Жители арабских кварталов бежали, на слушая уговоров еврейского мэра Хайфы остаться в городе и призывов арабских органов власти, пытавшихся остановить бегство. В течение ночи арабы превратились в беженцев, лишенных всего. Посещая семьи болгарских репатриантов, устроившихся в домах бежавших арабов, Наоми испытывала неприятные чувства, думая о тех чужих людях, которые в Германии захватили ее отчий дом.
Она вернулась в Хайфу, ходила по узким улочкам нижнего города с группой членов кибуца, мужественно сражавшихся в отрядах обороны. Сердцебиение у нее усиливалось, когда она входила в арабские дома. Портреты родителей и детей богатых хозяев, все еще украшали стены, валялись на полу. Вещи были раскиданы по углам. Все это говорило о панике и поспешном бегстве хозяев. Её душил стыд. Евреи занимаются грабежом. В одном из домов две девушки вцепились в белое кожаное пальто, рвали его из рук друг друга. Парень отобрал пальто из рук одной и отдал другой.

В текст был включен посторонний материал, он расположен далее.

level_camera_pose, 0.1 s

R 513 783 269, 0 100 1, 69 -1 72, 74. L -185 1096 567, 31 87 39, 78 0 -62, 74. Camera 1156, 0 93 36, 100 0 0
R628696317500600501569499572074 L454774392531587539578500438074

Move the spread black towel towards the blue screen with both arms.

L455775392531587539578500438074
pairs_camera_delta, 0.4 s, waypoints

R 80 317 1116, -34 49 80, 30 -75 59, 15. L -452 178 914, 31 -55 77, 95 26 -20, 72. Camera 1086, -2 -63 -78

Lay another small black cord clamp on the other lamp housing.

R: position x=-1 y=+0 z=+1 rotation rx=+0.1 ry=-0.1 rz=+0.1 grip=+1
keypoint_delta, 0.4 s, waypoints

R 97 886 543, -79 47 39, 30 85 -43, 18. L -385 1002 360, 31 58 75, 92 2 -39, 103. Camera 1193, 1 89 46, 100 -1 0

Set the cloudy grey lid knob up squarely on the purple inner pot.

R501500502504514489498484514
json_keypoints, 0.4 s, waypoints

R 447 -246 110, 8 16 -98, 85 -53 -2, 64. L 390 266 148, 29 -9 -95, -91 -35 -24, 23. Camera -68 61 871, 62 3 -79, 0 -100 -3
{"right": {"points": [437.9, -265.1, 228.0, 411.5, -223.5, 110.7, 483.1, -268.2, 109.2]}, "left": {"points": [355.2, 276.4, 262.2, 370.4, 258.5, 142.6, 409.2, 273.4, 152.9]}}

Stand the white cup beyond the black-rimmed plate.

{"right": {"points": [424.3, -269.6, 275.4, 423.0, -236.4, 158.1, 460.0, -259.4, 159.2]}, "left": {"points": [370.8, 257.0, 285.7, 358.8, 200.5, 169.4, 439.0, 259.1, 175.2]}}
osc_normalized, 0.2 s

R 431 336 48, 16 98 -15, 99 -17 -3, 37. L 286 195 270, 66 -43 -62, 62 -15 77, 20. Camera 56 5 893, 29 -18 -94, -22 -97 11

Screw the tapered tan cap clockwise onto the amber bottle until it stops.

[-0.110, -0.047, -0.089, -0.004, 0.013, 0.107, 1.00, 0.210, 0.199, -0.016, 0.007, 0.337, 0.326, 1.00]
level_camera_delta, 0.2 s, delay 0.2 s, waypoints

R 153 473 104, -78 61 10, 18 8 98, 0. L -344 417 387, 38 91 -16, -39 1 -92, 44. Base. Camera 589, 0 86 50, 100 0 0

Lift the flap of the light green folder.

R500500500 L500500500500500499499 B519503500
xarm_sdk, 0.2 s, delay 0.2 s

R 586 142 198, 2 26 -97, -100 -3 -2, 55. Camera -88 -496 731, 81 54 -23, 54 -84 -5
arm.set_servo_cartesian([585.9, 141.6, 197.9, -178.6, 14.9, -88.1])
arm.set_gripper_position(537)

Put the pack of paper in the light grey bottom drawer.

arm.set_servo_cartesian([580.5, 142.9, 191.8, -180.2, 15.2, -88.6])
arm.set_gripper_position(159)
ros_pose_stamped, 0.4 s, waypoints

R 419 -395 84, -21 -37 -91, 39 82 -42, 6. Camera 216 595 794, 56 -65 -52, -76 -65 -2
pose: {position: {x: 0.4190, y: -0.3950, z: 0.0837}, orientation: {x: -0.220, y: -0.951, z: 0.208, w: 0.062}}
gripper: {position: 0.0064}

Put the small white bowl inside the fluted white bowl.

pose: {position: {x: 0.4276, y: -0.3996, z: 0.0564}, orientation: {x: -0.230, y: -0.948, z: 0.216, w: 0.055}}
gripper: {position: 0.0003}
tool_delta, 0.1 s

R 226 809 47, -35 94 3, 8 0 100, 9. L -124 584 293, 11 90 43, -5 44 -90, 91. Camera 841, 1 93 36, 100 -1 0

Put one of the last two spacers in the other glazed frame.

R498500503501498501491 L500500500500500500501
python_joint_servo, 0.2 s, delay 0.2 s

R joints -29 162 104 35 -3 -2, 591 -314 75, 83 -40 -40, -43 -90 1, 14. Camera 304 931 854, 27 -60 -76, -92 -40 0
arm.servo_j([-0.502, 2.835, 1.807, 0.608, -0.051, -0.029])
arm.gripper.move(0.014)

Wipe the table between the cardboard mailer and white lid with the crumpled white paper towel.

Да и на улице было достаточно унизительных картин. Еврейка из отряда обороны – “Хаганы” – захватила роскошный фарфоровый сервиз в арабском квартале. Подошел к ней боец Пальмаха – Плугот махац – (Штурмовых отрядов), напомнил ей о приказе не воровать арабское имущество, вырвал сервиз и убежал. Члены кибуца входят в арабский магазин игрушек, выпятив грудь. С высокомерием победителей обращаются к униженному продавцу. Наоми возвращается в кибуц в мрачном настроении. Социалисты ведут себя как захватчики.
“Мне что, запрещено преподнести сестре подарок?” – Лотшин устремляет тяжелый взгляд на потрепанную одежду Наоми, чтобы тут же, на месте поговорить с кастеляншей кибуцного платяного склада и получить разрешение для Наоми – носить красивую юбку, которую она ей купила.
“Мы живем в коммуне. У нас всех оделяют одеждой. Она получила то, что ей полагается”, – ответ кастелянши заставляет Лотшин замолчать. Но вечером в субботу, 24 декабря 1948, Наоми выступает перед членами кибуца с отчетом о своей работе с болгарской молодежью в новой юбке.
Не успела она сказать и пяти слов, как раздался рёв боевых самолетов, погас свет, прогремел сильный взрыв. Дым, копоть, в столовой паника. Пытаются открыть дверь. Ужасные душераздирающие крики. Молодая учительница, на последних месяцах беременности, убита на месте. Родители, ворвавшиеся в детский сад, нашли трех тяжело раненных детей. Одна из девочек потеряла руку. Раненые умерли по дороге в больницу. Странная тишина окутала это событие.
Позднее сообщили, что четыре самолета военно-воздушных сил Ирака пролетели над кибуцем Мишмар Аэмек. Летчики думали, что находятся над аэродромом Рамат-Давид, и сбросили бомбы на центральное здание кибуца.
Война закончилась. На собрании в столовой происходят бурные дискуссии по вопросу службы молодых членов кибуца в армии. Бен-Гурион считает, что армия не только защитница государства, но и “плавильный котел”, в котором из евреев различных стран и должна родится новая личность – израильтянин. Движение кибуцев провозглашает: “Мы не милитаристы и не будем сражаться против наших братьев-арабов!” Но поколение сыновей восстает против отцов-основателей: “Мы не будем выглядеть смешными в глазах израильской общественности”. Они подписывают общие принципы собрания и мобилизуются добровольцами в спецподразделения Армии обороны Израиля – Цахала.
Закончилась война. Чувство принадлежности к коллективу, активность, которую Наоми проявила в дни боёв, улетучились. Снова она оттеснена на обочину общества, подобно холодному камню. Общество хочет верить тому, во что верить легко, и объяснять то, что, с его точки зрения, несложно объяснять.